A 40-Year Family Tradition of Customized and Quality Shoes

    Take the weight off your feet and have a seat at Best-Made Shoes. You’ll be surprised. Here we have a father-and-son business that goes back three generations. Charlie Rosen, the grandfather, started the business of custom-made shoes in Brockton, Massachusetts. Charlie taught his son Gene at age 11 to become a master shoemaker. Gene moved the business and the family to Pittsburgh, when he married a native Pittsburgher, Michele Steiner, and opened Best-Made Shoes in 1977.

    “Until recently, my grandmother came in a few days a week to answer the phone and take care of mailing packages. And my grandfather did that as well, until he passed on,” says Marc Rosen, son of Gene. Now Gene and Marc Rosen run the store, with the help of a few employees.

    Best-Made Shoes’ owners Marc and Gene Rosen.

    Best-Made Shoes’ owners Marc and Gene Rosen.

    Their first location was in Bloomfield on Liberty Avenue, across from the current Saint Maria Goretti Roman Catholic Church in 1977 (then St. Joseph’s). They moved to their present location at 5143 Liberty Avenue 20 years ago, seeking more space and free parking for their customers (there is on-street parking and a parking lot at the rear of the building).

    The Rosens not only sell shoes—they make customized shoes. Both father and son are board-certified pedorthists, which means that they help with the management and treatment of conditions of the foot, ankle, and lower extremities requiring fitting, fabricating, and adjusting of pedorthic devices. In simpler terms, they can custom-make orthotics and shoes to fit your very own foot, and relieve the pain that only you have.

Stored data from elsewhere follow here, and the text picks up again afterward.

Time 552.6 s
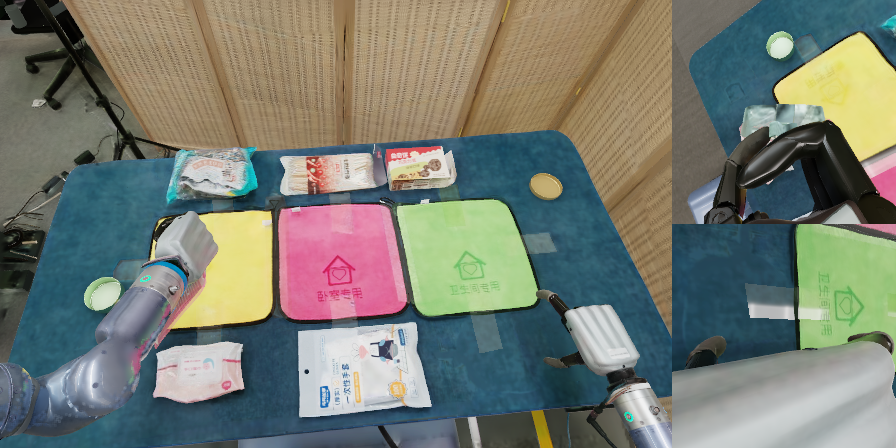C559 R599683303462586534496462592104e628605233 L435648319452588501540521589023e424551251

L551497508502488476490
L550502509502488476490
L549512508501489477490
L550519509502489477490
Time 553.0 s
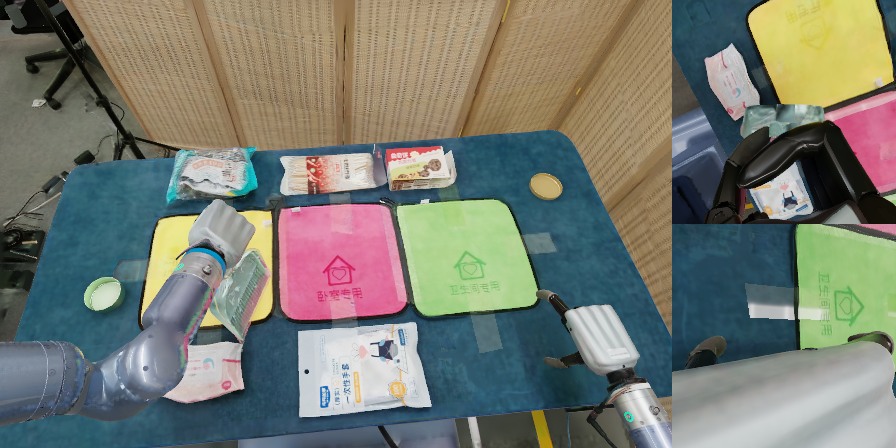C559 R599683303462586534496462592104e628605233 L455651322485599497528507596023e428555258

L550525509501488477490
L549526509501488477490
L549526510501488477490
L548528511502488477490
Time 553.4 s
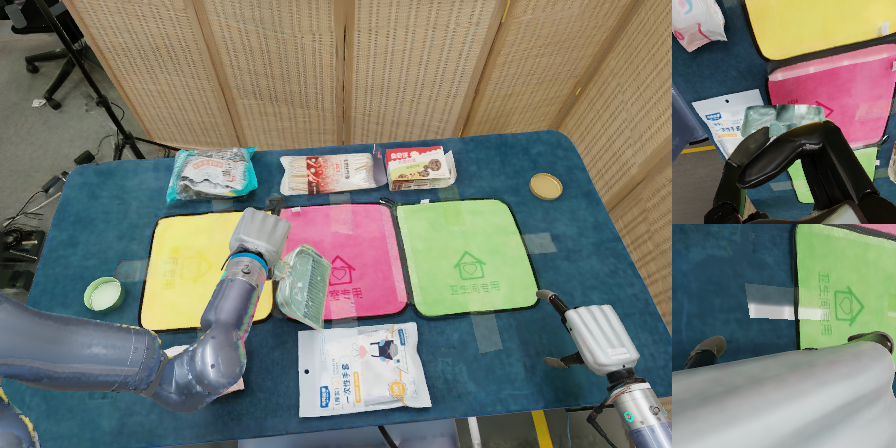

    It is often heel pain that brings people to the store. “Plantar fasciitis is the most common complaint, and some people just need better support. We have orthotics, which will take the pressure off the heel, ready made and custom made. We can put them in shoes people have or they can buy shoes here. Sometimes the feet may be so large or small that they need unusual sizes or widths of shoes,” says Marc.

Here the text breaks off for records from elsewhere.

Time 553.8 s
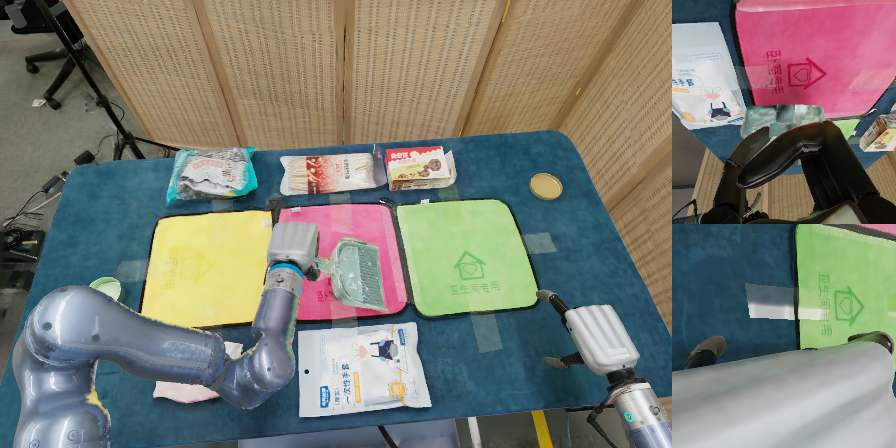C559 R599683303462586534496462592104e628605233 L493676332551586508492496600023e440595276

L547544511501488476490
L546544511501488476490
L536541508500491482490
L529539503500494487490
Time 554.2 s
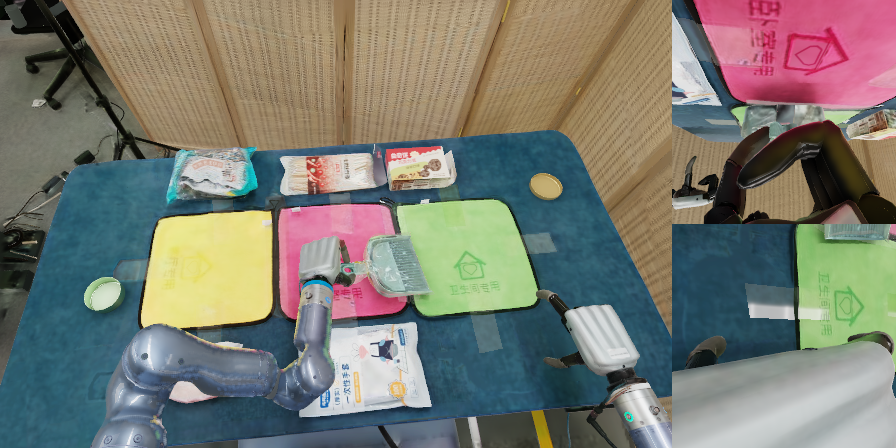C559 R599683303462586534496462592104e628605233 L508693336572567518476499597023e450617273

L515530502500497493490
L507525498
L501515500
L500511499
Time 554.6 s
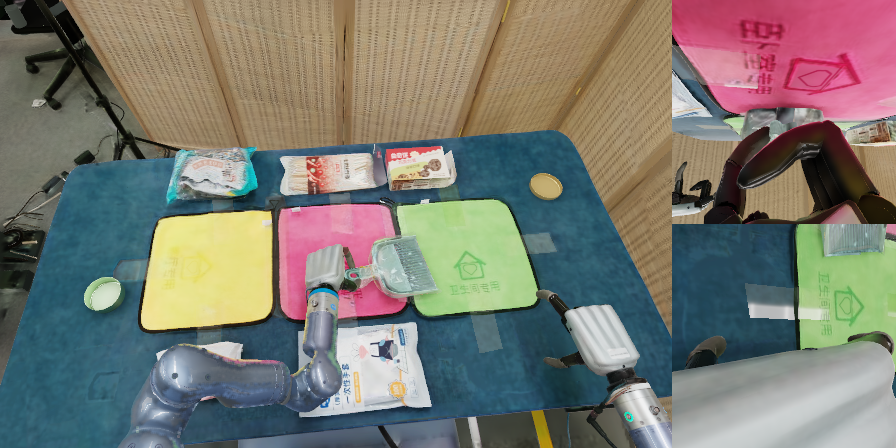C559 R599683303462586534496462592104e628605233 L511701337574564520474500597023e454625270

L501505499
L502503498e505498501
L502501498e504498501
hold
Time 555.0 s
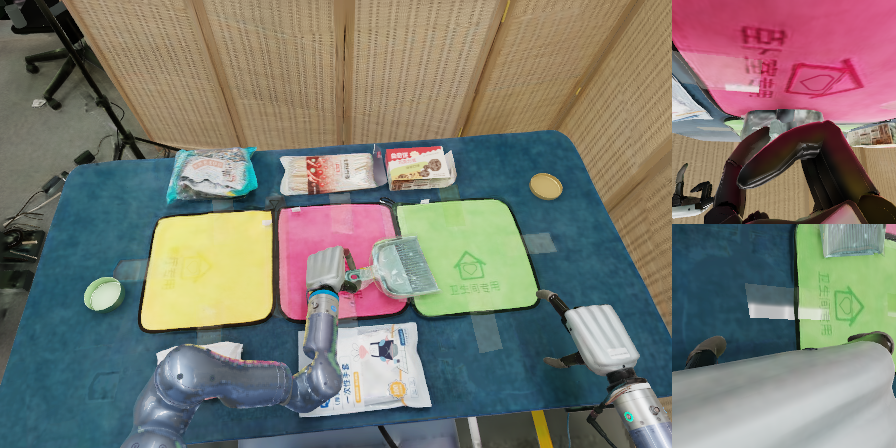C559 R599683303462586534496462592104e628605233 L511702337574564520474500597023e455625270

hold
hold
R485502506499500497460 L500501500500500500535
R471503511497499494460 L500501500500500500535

    Diabetes can create a need for special shoes; sores and insensitive feet call for more depth, width, and stretch in the toes. In many cases, health insurance will cover part or all of the cost, when doctors write a prescription for the needed footwear. Marc or Gene make house calls mainly to private homes, nursing facilities, and hospitals, for people who can’t come to the store. The store has a website (bestmadeshoes.com) that has brought customers from all over the country who are in need of comfort and relief of pain.

    Best-Made Shoes customers come from all walks of life, such as beauticians, cooks, construction workers, and people in wheelchairs who need special shoes to relieve pressure on their feet. “We made shoes for Dr. Starzl, the transplant surgeon, who was on his feet for hours on end. He said they helped when he did surgery,” notes Marc, “and we had Beano Cook, sportscaster and radio personality, as a customer for years in Pittsburgh. We also repaired Ben Vereen’s dance shoes when he was performing on stage here.”

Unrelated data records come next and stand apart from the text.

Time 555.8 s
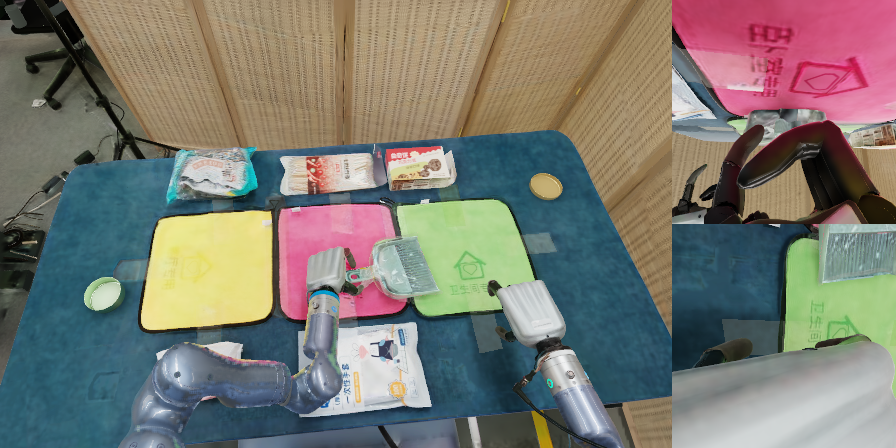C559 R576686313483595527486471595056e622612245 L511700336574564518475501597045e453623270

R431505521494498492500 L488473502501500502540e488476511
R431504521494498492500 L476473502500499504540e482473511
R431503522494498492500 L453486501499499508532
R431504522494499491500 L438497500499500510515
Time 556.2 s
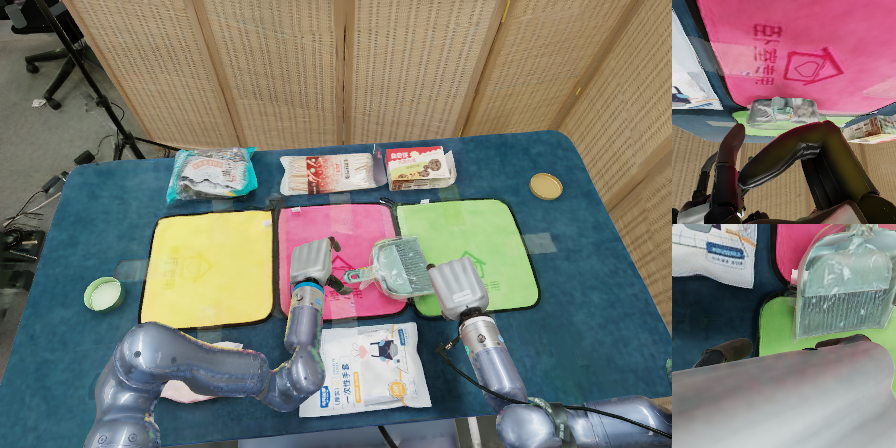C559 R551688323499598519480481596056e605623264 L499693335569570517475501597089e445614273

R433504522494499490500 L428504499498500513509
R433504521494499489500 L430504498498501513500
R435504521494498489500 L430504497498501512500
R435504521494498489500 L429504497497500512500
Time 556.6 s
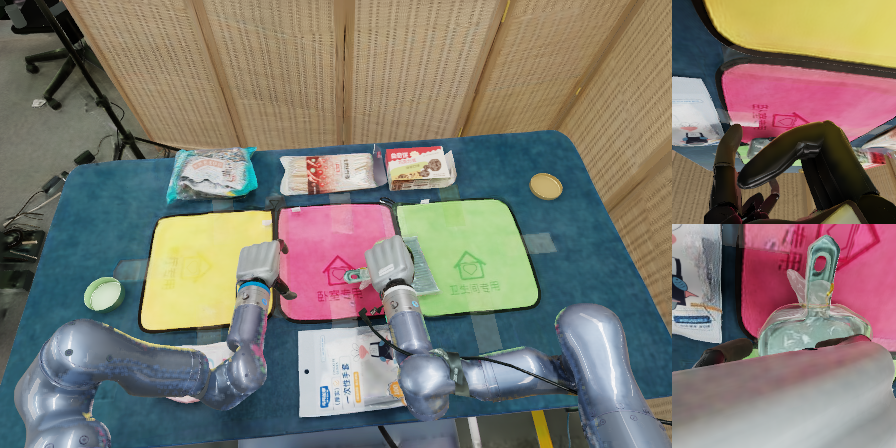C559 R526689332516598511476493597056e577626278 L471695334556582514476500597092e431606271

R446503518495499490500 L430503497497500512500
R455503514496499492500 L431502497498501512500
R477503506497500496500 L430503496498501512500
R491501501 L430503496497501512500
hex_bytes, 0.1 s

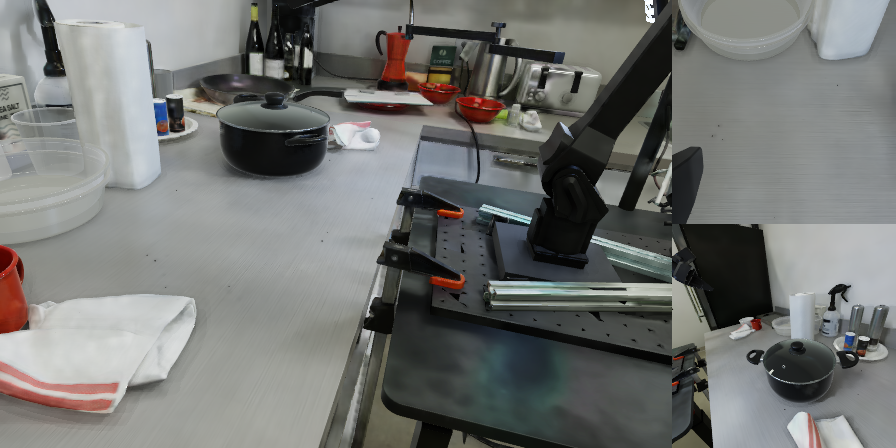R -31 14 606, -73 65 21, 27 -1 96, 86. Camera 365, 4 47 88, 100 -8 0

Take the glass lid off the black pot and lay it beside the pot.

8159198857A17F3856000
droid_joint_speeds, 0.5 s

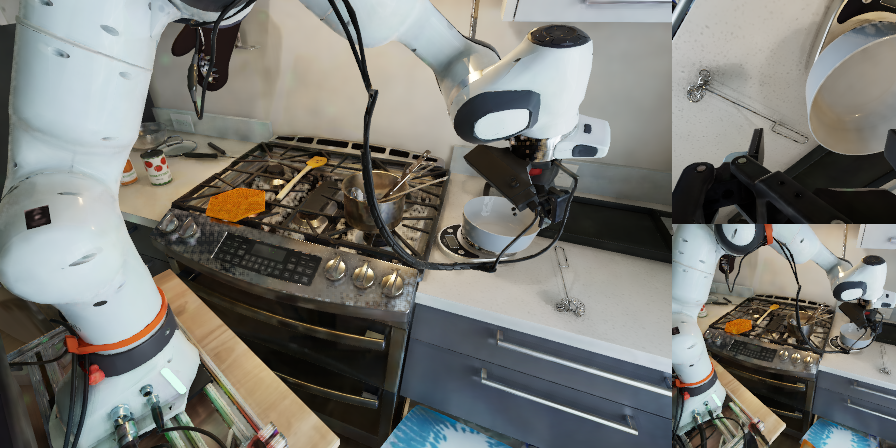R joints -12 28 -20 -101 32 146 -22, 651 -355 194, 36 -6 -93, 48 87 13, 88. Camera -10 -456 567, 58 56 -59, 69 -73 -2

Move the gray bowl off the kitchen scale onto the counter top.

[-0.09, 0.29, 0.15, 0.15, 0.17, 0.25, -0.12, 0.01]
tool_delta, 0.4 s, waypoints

    Marc recommends exercise in any form for good health, and he has chosen running as his own physical activity. “Running is good for my heart, but pounds on my feet and knees. I do it for cardiovascular exercise. When I’m running I feel healthier and I eat healthier food.” Marc’s done a few half marathons, and he wears New Balance shoes, some of which are made in the United States. Among other brands the store carries are Birkenstock, Alegria, Drew, and Dr. Comfort. As for stiletto heels: “Feet weren’t meant to be in a vertical position,” Marc says. “There’s going to be pain down the line with a shoe like that.”


    Although neighborhood shoe-repair shops are largely a thing of the past, it isn’t necessary to throw away beloved items. You can take shoes, purses, and baseball gloves to Best-Made Shoes for repair.

    One other reason for calling Best-Made Shoes an extraordinary shoe store: For the unpredictable weather we have in Pittsburgh, Marc produced a pair of galoshes, a lightweight boot from the past that goes on over your shoes to keep you dry and safe in rain or snow. It’s not a bad idea to keep a pair in your car or closet for the Steel City’s meteorological surprises. Galoshes—who ever would have thought?

    Bette McDevitt lives on the North Side and finds that her out-of-town visitors all want to go to the Strip—they have no place to match it in their home towns.